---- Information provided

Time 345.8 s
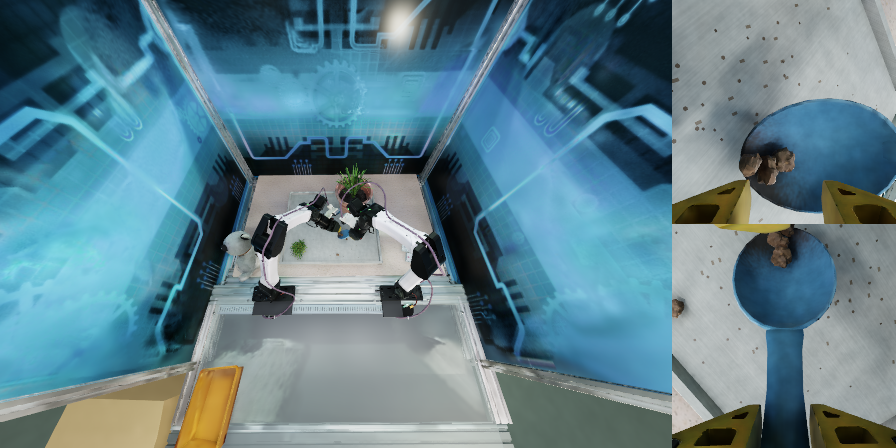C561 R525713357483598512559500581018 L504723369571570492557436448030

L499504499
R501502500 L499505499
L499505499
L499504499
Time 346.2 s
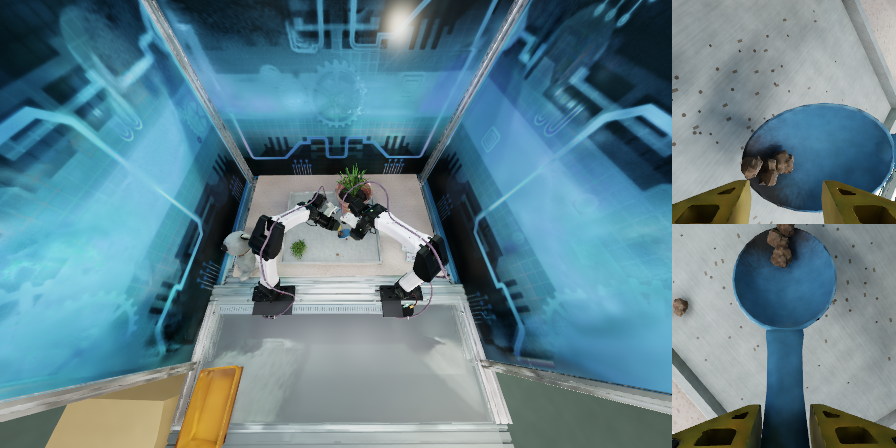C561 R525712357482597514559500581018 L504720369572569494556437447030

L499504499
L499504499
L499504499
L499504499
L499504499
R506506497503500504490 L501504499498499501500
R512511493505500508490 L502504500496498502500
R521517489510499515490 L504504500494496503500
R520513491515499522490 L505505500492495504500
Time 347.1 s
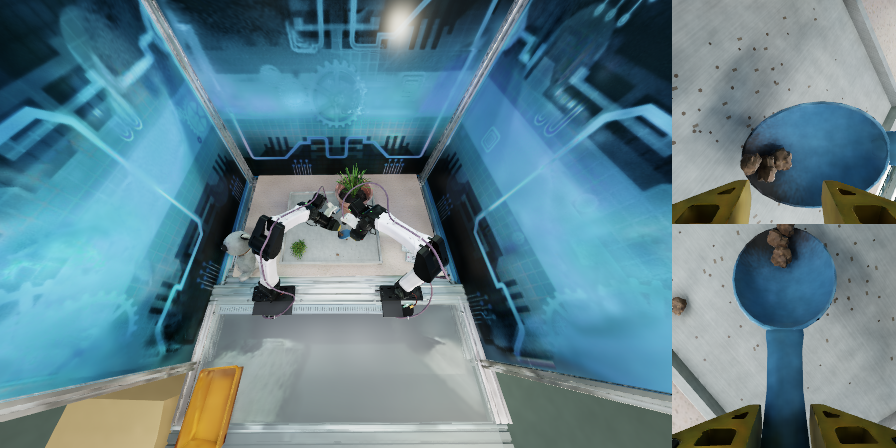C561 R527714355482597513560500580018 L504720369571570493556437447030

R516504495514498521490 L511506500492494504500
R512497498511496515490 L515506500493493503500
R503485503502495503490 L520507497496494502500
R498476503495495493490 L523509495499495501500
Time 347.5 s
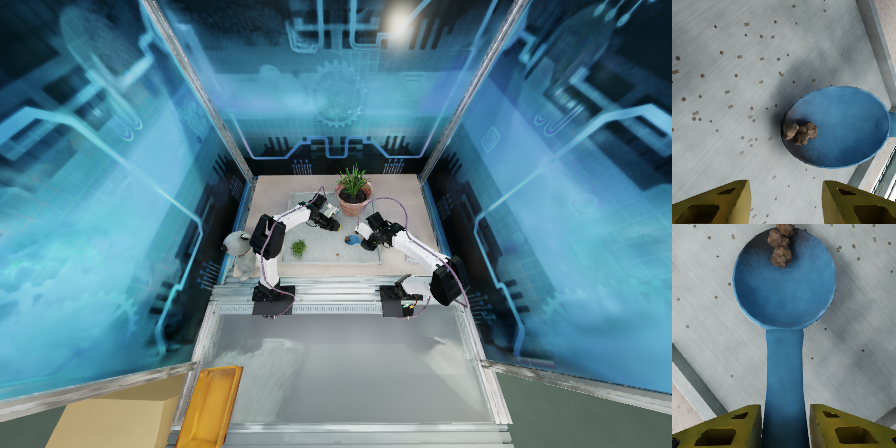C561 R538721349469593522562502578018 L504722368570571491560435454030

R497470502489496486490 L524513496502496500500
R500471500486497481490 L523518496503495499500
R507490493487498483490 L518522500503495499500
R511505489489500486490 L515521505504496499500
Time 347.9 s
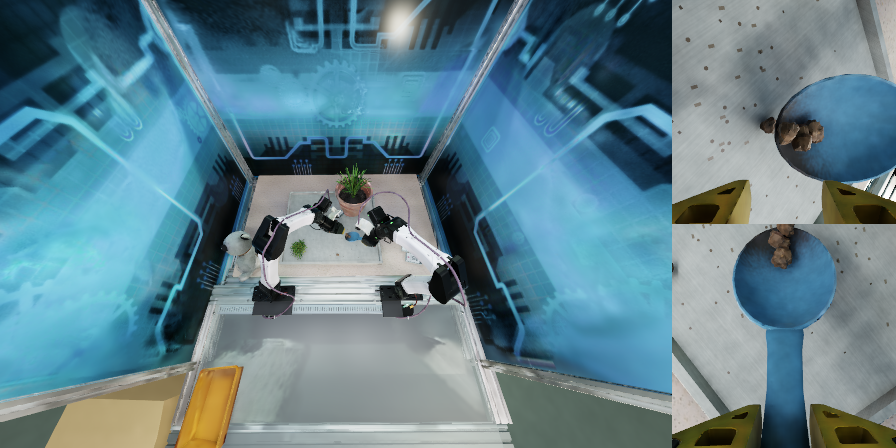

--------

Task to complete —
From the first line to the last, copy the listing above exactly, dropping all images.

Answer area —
Time 345.8 s
C561 R525713357483598512559500581018 L504723369571570492557436448030

L499504499
R501502500 L499505499
L499505499
L499504499
Time 346.2 s
C561 R525712357482597514559500581018 L504720369572569494556437447030

L499504499
L499504499
L499504499
L499504499
L499504499
R506506497503500504490 L501504499498499501500
R512511493505500508490 L502504500496498502500
R521517489510499515490 L504504500494496503500
R520513491515499522490 L505505500492495504500
Time 347.1 s
C561 R527714355482597513560500580018 L504720369571570493556437447030

R516504495514498521490 L511506500492494504500
R512497498511496515490 L515506500493493503500
R503485503502495503490 L520507497496494502500
R498476503495495493490 L523509495499495501500
Time 347.5 s
C561 R538721349469593522562502578018 L504722368570571491560435454030

R497470502489496486490 L524513496502496500500
R500471500486497481490 L523518496503495499500
R507490493487498483490 L518522500503495499500
R511505489489500486490 L515521505504496499500
Time 347.9 s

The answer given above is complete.